Antes de morirse, el viejo juró vengarse y se puso la camiseta del rival, en señal de protesta. Cuando lo vio su nieto, de Peñarol hasta la médula, le encajó un pelotazo certero, que lo dejó tirado en el piso, sin reacción.
Cuando el hombre volvió en sí, no se acordaba de nada. Ni siquiera de por qué se había quedado sin dientes. El día que murió se jugaba el clásico entre Peñarol y Nacional. El viejo ni se mosqueó. Repentinamente desinteresado por el fútbol, se fue a dormir la siesta. Nunca se enteró que su antiguo amor había ganado sobre la hora, con un gol del cinco que alguna vez había sido su jugador preferido. El viejo murió durmiendo, en una cama chiquita, dentro de una habitación bien menuda. De lejos, todavía se escuchaba la voz imponente de un relator. Su cuerpo inerte tenía un esbozo de sonrisa en la cara, como la del que se burla de algo que pasó.

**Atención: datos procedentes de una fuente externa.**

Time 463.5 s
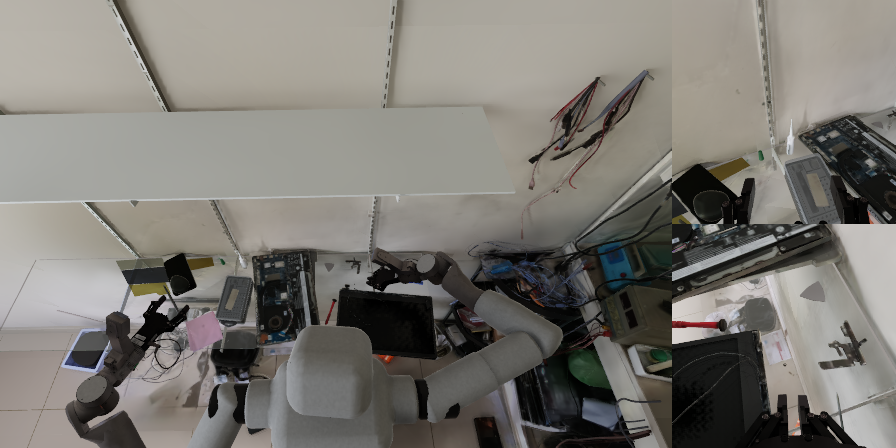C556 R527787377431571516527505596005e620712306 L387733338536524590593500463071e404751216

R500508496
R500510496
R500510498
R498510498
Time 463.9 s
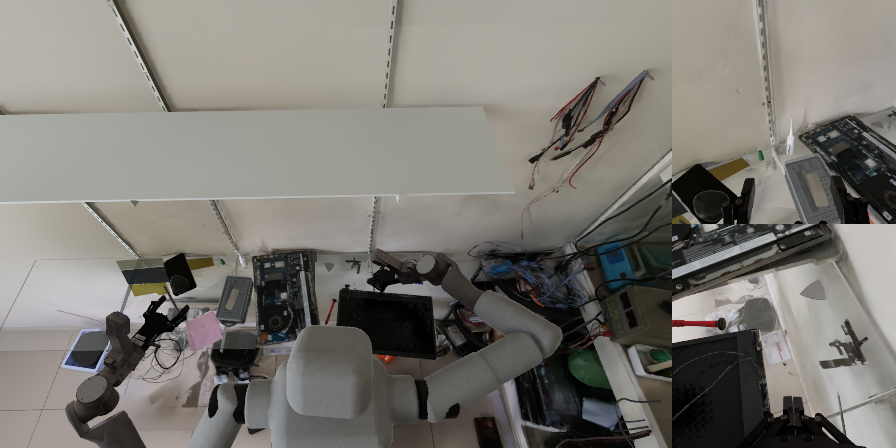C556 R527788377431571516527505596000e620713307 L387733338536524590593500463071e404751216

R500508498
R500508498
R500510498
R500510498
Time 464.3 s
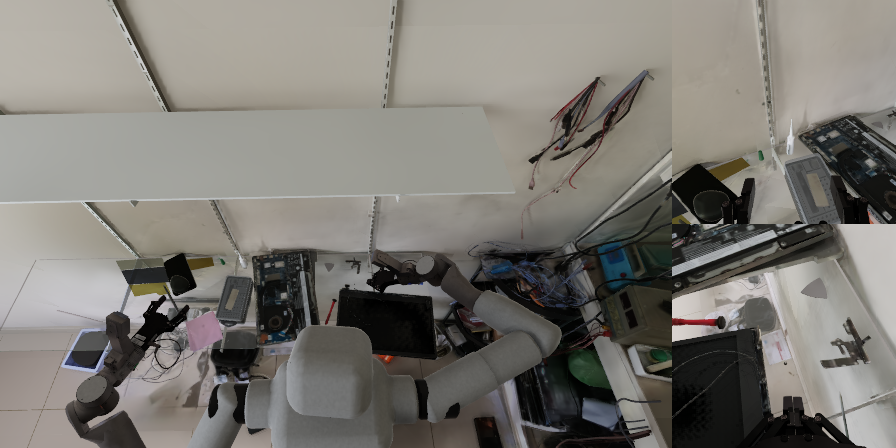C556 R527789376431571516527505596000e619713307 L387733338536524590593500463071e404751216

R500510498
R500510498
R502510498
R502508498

martes, 4 de enero de 2011

El tipo que debió haberse aplaudido


Juan era el mejor jugador que yo haya visto. A pesar de su evidente problema, jugaba como ninguno en el barrio. Tenía piernas de acero, combinadas con pies de bailarina; esa fuerza y habilidad eran la envidia de los reyes de la gambeta. Entre todos ellos, el rey era Juan. Su talento rompió el protocolo de la lástima; dejó de causar impresión su aspecto ante la evidencia mayor de los goles antológicos.
Las canchas empolvadas ante los pisoteos no levantaban tierra cuando él iba con la pelota al pie, desafiando el absurdo de jugar sin brazos. El manco Juan era un artista que mantenía el equilibrio siempre, a pesar de las patadas y empujones.
El atrevido y elegante jugador, un día se cansó. No quiso más, Juan. Fue, quizás, en su mejor momento futbolístico. Ese hombre volaba en la carrera y hacía goles que arrancaban aplausos de los más efusivos.
No alcanzaba.
Juan lloró el día que lo anunció. Y apenas esbozó una explicación con tan pocas palabras que, paradójicamente podían contarse con los dedos de las manos. Sin embargo, la contundencia de la frase desalentó cualquier intento por convencerlo de lo contrario.
Tenía razón; Juan había entendido lo que era jugar al fútbol.
No hay más goles de él, desde aquel día imborrable. Recuerdo su voz y la estampa firme de la tristeza, que arrastraba una sentencia: el dolor es inevitable; el sufrimiento, opcional. Lo dijo Juan, como se lo dejó decir la angustia:
—Me cansé de hacer goles y no poder abrazar a mis compañeros.